Save yourself money and maximize the flavor and nutrient density of your foods by incorporating broth into your diet more regularly. Want to know more? Check back next week and I’ll teach you how to make bone broth from leftover roast chicken.







What about gelatin for digestive health?
Hmm, inexpensive? Sadly not for me and most people I know who make bone broth (we pay $2-3 per pound). Where do you live where butchers and ranchers are so kind to give them away for nothing?:)
She said YOUR leftover bones, stupid. If you roast a chicken, make a brown stock with the bones. Get it? Actually a broth is usually made with meat AND bones, stocks are bones. ratios: broth, 10lbs meat/bones, 5qts water, 1lb mirepoix, 1ea sachet d’epice or bouqet garni. Stock, 8lbs bones, 5-6qts water, 1lb mirepoix, 1ea sachet or bouqet. Simple.
Jenny,
Did you post your recipes for bone broth? I can not seen to locate them using the search on the web site.
Thanks
Mike Spivey
Las Vegas
Thank you for posting this wonderful article! Growing up, I remember there always seemed to be a constant pot of soup on the stove made from leftovers. Just this past week, I started making broth from leftover rotisserie chickens, and the broth is just so delicious. What’s even better is that I’ve been having broth for the past week because the carcasses made so much broth….and i didn’t have to spend an extra penny. Found this article when I wanted to learn more about the health benefits of eating bone broth, figuring there would be many considering how many minerals were in bone
It looks like this broth is even better for me than I had hoped! Awesome.

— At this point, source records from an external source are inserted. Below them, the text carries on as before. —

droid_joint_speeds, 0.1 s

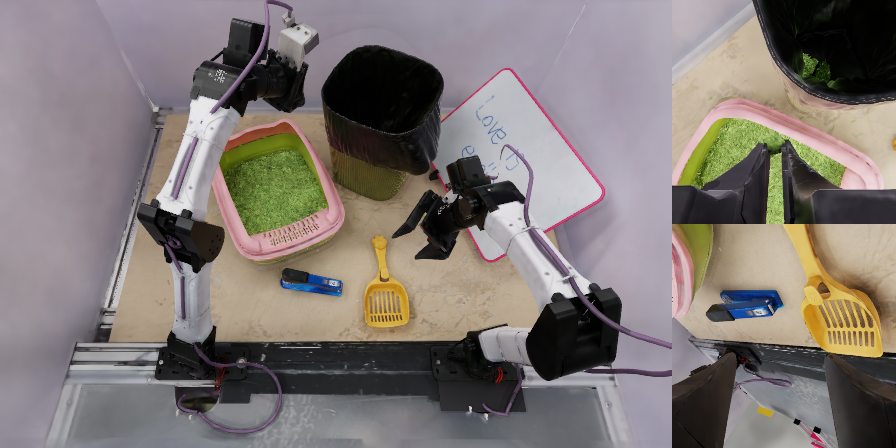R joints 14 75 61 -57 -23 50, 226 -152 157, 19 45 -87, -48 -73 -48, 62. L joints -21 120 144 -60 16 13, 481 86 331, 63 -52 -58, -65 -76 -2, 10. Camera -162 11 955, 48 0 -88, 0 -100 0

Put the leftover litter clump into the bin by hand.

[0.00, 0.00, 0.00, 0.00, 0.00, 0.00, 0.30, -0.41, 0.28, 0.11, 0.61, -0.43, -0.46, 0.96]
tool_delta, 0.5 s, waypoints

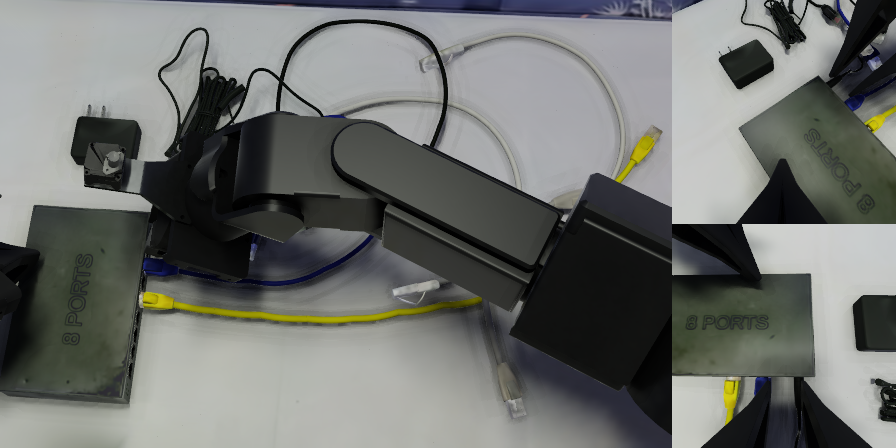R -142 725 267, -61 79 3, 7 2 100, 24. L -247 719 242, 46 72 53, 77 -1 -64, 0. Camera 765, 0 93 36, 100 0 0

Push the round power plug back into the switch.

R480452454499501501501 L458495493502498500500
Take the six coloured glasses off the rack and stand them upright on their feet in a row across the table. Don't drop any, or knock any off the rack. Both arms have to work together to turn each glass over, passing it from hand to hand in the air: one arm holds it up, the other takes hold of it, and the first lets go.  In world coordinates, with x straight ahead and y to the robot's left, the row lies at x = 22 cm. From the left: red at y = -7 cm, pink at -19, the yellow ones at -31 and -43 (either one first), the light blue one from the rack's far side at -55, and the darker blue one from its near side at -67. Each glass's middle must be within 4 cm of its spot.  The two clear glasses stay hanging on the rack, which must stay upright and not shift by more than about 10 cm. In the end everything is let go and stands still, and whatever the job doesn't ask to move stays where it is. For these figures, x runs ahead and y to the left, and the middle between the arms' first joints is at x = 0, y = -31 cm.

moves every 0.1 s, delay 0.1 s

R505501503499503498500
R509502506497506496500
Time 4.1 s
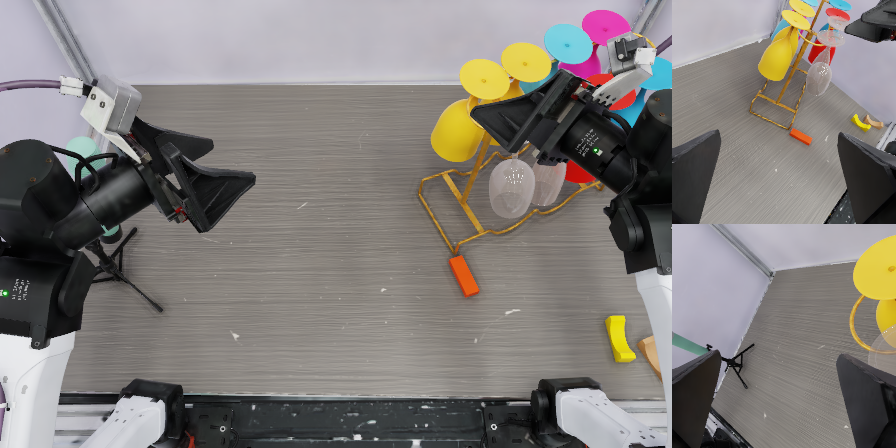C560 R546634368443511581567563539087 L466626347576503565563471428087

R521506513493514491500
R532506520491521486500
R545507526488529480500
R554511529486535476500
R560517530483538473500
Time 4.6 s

I just read your post on bone broths and really enjoyed it. I just made some soup using homemade beef broth that I made yesterday and was searching around to see who else is making broth and if they are making it the same way I am:) It’s nice that you can get bones free at the farmers market. I have to pay for them at our farmers market, but they give a really nice gelled broth so it’s worth it. Great post!
I remember getting not only free bones, but also beef hearts, tongue and liver from a local butcher many years ago. Alas, those days are long gone!